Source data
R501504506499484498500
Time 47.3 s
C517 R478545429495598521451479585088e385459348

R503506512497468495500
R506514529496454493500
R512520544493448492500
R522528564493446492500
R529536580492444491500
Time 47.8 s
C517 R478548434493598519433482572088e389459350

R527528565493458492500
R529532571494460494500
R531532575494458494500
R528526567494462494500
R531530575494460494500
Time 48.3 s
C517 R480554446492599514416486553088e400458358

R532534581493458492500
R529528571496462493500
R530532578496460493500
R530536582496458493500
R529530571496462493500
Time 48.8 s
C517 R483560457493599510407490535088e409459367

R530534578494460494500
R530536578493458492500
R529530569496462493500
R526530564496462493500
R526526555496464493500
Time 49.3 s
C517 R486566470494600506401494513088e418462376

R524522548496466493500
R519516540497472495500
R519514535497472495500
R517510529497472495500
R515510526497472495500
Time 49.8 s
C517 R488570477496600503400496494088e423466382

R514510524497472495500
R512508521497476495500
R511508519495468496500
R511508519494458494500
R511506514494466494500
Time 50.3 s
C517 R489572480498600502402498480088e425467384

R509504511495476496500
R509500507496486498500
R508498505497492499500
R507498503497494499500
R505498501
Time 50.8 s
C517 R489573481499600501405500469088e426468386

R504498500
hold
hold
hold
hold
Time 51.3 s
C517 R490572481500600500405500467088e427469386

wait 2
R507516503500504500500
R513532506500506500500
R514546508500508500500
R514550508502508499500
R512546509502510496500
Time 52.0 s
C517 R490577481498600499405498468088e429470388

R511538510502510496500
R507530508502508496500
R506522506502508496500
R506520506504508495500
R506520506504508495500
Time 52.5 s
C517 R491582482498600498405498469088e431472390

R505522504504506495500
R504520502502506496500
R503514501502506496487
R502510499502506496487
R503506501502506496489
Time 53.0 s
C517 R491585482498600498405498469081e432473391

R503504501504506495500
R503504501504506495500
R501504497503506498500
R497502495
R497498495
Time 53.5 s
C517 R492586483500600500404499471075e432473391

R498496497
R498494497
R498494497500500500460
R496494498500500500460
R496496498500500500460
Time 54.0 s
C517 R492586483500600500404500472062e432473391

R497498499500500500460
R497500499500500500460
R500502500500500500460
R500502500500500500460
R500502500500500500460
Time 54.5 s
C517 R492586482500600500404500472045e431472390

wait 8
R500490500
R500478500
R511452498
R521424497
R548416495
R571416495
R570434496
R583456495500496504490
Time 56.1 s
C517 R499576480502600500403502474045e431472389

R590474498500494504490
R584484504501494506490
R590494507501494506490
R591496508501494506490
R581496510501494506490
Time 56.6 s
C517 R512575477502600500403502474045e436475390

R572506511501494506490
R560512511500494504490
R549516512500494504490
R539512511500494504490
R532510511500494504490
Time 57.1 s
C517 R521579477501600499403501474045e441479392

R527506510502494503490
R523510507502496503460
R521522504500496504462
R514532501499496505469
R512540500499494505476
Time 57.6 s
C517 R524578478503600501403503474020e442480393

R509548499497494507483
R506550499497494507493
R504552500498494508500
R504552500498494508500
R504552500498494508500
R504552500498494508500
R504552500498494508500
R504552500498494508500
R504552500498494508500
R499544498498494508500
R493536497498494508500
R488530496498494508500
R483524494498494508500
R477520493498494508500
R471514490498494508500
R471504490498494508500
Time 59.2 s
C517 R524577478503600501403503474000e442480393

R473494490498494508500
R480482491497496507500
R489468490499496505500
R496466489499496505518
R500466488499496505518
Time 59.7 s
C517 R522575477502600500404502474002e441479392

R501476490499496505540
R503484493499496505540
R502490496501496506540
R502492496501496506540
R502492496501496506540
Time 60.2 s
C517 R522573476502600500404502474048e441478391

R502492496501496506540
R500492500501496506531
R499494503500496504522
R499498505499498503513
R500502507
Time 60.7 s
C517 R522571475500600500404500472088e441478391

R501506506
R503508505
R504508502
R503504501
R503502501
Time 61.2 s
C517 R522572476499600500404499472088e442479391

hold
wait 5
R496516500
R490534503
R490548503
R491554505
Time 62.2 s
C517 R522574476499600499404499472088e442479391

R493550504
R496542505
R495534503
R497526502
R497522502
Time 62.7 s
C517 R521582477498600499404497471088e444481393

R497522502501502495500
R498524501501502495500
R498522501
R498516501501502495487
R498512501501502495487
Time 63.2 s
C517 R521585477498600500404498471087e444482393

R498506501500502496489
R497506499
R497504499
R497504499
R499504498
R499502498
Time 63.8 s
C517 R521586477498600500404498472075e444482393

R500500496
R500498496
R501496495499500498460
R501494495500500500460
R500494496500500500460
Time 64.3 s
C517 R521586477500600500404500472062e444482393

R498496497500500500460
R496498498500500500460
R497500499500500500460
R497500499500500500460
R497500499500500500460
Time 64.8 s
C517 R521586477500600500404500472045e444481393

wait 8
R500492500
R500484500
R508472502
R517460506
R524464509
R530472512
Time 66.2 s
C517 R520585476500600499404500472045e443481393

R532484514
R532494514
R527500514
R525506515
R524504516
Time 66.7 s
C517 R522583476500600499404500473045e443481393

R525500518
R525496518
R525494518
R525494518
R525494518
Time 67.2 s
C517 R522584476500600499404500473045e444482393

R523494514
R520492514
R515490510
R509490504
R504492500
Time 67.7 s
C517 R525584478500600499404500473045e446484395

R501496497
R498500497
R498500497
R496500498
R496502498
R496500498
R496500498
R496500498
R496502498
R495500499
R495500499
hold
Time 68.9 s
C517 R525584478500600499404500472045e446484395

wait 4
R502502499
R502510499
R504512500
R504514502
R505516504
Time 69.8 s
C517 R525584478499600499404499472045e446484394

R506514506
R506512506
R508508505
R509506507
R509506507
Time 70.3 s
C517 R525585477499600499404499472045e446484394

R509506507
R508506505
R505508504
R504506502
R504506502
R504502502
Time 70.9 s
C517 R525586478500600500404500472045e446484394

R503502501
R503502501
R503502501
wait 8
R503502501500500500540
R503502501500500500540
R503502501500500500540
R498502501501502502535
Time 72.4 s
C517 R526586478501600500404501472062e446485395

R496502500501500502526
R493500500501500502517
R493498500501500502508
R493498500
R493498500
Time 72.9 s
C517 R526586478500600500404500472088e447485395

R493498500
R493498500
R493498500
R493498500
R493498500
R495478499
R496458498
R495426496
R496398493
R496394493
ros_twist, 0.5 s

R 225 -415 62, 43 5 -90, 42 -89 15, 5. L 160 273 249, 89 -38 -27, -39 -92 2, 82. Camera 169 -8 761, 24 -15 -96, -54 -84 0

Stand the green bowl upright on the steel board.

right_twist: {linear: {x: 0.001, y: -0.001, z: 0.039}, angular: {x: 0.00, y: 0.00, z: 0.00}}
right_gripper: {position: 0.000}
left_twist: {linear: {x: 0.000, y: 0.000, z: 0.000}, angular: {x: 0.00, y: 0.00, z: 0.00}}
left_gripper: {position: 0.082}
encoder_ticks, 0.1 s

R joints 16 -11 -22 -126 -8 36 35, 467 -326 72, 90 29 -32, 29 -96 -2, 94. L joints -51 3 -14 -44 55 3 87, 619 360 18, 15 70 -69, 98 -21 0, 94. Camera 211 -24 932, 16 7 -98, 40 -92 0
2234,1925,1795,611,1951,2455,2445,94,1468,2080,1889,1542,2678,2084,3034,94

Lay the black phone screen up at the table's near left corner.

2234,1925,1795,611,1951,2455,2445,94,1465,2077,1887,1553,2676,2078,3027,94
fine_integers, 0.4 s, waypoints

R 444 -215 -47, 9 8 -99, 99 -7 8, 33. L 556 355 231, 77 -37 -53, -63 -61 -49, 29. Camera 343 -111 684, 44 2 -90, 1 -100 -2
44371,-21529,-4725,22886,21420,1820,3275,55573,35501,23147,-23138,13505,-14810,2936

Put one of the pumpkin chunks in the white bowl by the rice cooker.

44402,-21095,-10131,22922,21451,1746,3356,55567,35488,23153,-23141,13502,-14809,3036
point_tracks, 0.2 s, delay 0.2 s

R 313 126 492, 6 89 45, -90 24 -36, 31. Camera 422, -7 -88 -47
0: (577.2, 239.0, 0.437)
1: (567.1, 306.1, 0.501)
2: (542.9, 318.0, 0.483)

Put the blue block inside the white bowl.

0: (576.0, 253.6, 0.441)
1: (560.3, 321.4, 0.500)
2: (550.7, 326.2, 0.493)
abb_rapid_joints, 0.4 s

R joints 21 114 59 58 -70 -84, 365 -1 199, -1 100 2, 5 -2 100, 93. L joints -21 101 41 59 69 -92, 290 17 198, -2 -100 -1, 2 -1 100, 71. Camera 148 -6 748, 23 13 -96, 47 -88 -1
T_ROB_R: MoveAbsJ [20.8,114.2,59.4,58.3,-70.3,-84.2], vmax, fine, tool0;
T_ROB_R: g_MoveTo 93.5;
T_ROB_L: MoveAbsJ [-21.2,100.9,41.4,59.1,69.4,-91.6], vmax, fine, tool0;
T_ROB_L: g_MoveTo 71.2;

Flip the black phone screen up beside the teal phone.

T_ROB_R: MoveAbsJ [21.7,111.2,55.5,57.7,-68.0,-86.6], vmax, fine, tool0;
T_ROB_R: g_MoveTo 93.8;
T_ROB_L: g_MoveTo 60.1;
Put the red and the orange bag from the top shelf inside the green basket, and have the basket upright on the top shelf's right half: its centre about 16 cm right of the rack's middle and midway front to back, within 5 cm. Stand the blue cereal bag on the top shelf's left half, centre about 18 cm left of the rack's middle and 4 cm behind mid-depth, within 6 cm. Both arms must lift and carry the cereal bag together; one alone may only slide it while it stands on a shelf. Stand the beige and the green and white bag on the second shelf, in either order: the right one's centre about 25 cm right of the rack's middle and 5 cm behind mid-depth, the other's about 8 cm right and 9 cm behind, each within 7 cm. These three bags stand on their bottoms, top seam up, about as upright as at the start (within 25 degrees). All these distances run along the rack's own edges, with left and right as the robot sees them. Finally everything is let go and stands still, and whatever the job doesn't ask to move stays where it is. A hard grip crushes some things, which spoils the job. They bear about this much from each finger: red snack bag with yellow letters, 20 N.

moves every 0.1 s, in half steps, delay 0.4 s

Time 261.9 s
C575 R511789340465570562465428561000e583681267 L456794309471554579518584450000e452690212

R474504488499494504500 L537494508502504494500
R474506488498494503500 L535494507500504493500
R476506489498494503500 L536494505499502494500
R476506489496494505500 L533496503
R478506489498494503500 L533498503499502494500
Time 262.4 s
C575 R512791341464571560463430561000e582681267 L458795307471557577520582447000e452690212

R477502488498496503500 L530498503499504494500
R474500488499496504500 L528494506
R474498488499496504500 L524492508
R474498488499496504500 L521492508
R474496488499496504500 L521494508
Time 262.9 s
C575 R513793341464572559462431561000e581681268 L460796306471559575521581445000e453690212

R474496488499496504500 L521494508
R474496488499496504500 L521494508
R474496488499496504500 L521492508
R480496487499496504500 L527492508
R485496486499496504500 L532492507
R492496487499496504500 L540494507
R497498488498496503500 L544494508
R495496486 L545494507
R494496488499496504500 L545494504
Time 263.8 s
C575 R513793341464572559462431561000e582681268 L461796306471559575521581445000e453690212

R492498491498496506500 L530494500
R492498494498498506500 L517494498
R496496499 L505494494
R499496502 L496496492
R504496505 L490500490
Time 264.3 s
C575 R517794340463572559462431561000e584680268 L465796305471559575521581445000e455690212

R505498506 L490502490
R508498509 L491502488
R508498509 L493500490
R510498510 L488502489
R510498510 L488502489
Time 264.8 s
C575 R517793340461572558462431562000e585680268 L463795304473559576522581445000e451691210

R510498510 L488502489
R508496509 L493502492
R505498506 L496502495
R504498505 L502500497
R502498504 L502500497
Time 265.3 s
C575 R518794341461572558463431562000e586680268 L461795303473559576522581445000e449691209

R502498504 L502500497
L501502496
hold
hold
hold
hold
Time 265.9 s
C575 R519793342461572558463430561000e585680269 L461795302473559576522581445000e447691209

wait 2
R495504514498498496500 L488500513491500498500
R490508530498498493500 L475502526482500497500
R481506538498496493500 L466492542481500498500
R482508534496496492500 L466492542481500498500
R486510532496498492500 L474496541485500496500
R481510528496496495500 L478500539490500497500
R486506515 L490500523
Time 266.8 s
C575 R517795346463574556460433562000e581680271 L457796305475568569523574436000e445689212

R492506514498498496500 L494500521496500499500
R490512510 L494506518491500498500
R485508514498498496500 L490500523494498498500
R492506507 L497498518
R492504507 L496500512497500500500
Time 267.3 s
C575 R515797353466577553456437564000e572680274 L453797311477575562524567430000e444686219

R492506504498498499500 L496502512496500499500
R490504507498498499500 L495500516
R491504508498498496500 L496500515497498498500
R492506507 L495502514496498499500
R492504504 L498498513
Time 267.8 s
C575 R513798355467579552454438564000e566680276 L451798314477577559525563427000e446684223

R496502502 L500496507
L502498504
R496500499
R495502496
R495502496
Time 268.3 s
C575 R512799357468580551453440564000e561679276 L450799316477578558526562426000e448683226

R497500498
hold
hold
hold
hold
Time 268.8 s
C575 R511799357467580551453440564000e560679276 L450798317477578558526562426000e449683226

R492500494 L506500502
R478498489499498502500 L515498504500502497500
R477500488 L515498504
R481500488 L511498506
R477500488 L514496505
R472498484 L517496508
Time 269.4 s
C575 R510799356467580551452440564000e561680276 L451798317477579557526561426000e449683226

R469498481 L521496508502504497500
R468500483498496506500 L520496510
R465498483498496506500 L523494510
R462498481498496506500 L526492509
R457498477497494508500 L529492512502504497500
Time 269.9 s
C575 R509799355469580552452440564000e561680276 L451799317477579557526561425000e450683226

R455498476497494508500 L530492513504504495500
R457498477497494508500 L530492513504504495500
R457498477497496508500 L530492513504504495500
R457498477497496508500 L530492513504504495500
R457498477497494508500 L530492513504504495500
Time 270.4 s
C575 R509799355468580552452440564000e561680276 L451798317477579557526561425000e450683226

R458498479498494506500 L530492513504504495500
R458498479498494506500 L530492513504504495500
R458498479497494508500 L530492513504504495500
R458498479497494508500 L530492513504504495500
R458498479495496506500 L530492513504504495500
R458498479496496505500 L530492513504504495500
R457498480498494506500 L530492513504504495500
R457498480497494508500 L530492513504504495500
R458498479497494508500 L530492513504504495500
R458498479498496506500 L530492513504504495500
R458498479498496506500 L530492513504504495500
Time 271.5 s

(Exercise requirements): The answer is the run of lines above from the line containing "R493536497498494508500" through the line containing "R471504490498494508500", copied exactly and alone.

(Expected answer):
R493536497498494508500
R488530496498494508500
R483524494498494508500
R477520493498494508500
R471514490498494508500
R471504490498494508500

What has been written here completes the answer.